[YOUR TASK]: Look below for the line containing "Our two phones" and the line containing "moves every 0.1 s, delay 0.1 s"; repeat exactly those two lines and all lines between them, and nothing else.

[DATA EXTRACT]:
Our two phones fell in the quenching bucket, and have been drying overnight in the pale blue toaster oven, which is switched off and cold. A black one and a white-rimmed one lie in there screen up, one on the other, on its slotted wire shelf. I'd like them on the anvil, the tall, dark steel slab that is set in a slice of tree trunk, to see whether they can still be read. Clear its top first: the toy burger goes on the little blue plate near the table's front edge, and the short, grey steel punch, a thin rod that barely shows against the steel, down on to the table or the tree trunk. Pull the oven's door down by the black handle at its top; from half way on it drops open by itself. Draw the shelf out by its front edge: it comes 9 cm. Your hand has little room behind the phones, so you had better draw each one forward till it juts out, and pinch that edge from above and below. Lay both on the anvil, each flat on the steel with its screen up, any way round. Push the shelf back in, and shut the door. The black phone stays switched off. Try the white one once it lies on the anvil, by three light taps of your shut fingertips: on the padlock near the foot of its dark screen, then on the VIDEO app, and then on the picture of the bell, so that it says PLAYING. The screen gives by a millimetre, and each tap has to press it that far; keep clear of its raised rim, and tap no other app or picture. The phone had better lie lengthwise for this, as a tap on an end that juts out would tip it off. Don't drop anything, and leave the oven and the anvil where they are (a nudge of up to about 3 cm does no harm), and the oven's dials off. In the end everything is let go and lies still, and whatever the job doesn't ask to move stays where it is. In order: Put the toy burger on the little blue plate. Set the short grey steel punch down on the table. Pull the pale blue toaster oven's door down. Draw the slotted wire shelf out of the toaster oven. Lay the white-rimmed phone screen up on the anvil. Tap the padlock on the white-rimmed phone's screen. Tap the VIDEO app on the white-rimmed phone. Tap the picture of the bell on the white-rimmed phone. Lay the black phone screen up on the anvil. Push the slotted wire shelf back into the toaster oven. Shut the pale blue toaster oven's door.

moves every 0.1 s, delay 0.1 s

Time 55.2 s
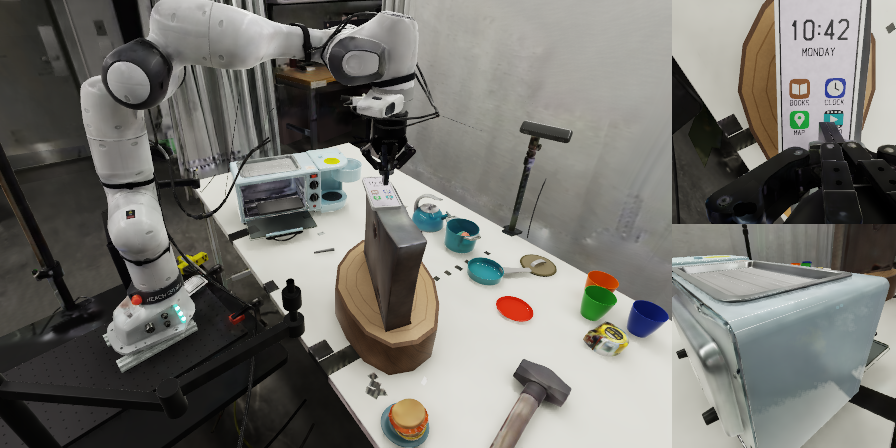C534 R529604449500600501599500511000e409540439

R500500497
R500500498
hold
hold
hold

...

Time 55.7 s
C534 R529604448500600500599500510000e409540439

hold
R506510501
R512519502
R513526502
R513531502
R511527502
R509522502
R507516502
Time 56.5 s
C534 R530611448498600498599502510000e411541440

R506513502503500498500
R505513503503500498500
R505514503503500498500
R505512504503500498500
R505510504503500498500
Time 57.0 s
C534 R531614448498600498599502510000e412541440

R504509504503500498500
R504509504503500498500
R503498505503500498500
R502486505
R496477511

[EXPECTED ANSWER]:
Our two phones fell in the quenching bucket, and have been drying overnight in the pale blue toaster oven, which is switched off and cold. A black one and a white-rimmed one lie in there screen up, one on the other, on its slotted wire shelf. I'd like them on the anvil, the tall, dark steel slab that is set in a slice of tree trunk, to see whether they can still be read. Clear its top first: the toy burger goes on the little blue plate near the table's front edge, and the short, grey steel punch, a thin rod that barely shows against the steel, down on to the table or the tree trunk. Pull the oven's door down by the black handle at its top; from half way on it drops open by itself. Draw the shelf out by its front edge: it comes 9 cm. Your hand has little room behind the phones, so you had better draw each one forward till it juts out, and pinch that edge from above and below. Lay both on the anvil, each flat on the steel with its screen up, any way round. Push the shelf back in, and shut the door. The black phone stays switched off. Try the white one once it lies on the anvil, by three light taps of your shut fingertips: on the padlock near the foot of its dark screen, then on the VIDEO app, and then on the picture of the bell, so that it says PLAYING. The screen gives by a millimetre, and each tap has to press it that far; keep clear of its raised rim, and tap no other app or picture. The phone had better lie lengthwise for this, as a tap on an end that juts out would tip it off. Don't drop anything, and leave the oven and the anvil where they are (a nudge of up to about 3 cm does no harm), and the oven's dials off. In the end everything is let go and lies still, and whatever the job doesn't ask to move stays where it is. In order: Put the toy burger on the little blue plate. Set the short grey steel punch down on the table. Pull the pale blue toaster oven's door down. Draw the slotted wire shelf out of the toaster oven. Lay the white-rimmed phone screen up on the anvil. Tap the padlock on the white-rimmed phone's screen. Tap the VIDEO app on the white-rimmed phone. Tap the picture of the bell on the white-rimmed phone. Lay the black phone screen up on the anvil. Push the slotted wire shelf back into the toaster oven. Shut the pale blue toaster oven's door.

moves every 0.1 s, delay 0.1 s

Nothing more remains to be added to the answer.